The utilization of education among university educated employees in private companies and public institutions

Ingi Rúnar Eðvarðsson, Guðmundur Kristján Óskarsson, Jason Már Bergsteinsson


The aim of the article is to examine whether there is a difference in the utilization of education among university educated employees in private companies on the one hand and public institutions on the other. The target population of the research was based on a random sample drawn from the National Population Register by the National Survey of the Social Science Research Institute of the University of Iceland from 9 March to 9 April 2016. The survey included 2,001 individuals, aged 18 or above, from all over the country. A total of 1,210 persons responded to the survey.
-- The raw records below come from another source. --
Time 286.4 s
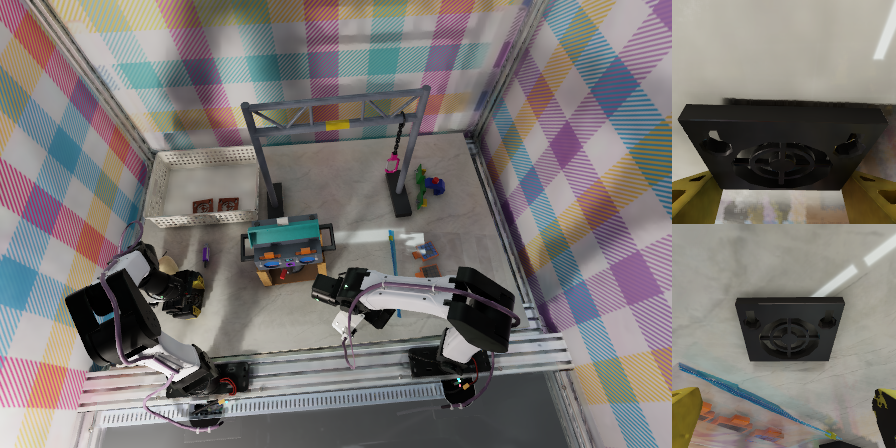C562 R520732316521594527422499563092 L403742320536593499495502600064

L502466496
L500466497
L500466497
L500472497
This research only involved those participants in the sample who had completed a university education and were salaried employees in Iceland. After data cleansing, 374 participants remained, 178 males and 196 females. The initial results of the research indicated that 20.3% of participants were over-educated for their jobs. The majority of females work in public companies, while the majority of males work in private companies. Individuals with under-education are most likely to be found within public companies, at the same time as over-educated individuals are most likely to be found in private companies (the difference lies in the under- and over-education of females). Those working in public companies come primarily from educational and health sicences, while engineers and natural sicentists work primarily at private companies. Incomes are higher in private companies.


Over-education; private companies; public institutions; university education.